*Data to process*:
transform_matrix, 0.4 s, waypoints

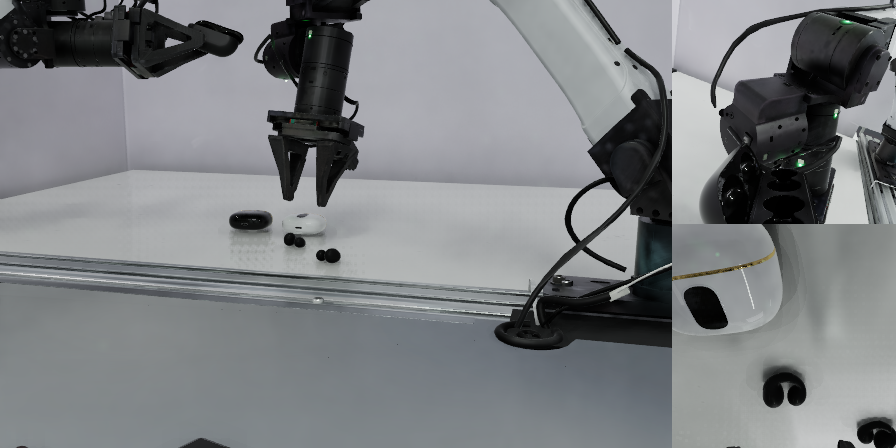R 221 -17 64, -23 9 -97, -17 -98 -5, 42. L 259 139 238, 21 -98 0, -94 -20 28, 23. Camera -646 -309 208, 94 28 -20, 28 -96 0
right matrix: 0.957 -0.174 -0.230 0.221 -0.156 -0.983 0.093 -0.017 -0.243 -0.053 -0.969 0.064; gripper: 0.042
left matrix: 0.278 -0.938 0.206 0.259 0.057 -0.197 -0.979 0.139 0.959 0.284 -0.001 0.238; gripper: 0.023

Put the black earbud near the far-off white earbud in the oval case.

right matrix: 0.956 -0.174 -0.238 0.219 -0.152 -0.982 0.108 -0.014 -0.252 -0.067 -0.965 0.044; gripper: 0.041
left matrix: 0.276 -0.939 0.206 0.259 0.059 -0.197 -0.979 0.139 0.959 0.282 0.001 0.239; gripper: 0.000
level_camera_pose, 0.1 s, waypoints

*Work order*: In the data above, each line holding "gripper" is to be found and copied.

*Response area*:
right matrix: 0.957 -0.174 -0.230 0.221 -0.156 -0.983 0.093 -0.017 -0.243 -0.053 -0.969 0.064; gripper: 0.042
left matrix: 0.278 -0.938 0.206 0.259 0.057 -0.197 -0.979 0.139 0.959 0.284 -0.001 0.238; gripper: 0.023
right matrix: 0.956 -0.174 -0.238 0.219 -0.152 -0.982 0.108 -0.014 -0.252 -0.067 -0.965 0.044; gripper: 0.041
left matrix: 0.276 -0.939 0.206 0.259 0.059 -0.197 -0.979 0.139 0.959 0.282 0.001 0.239; gripper: 0.000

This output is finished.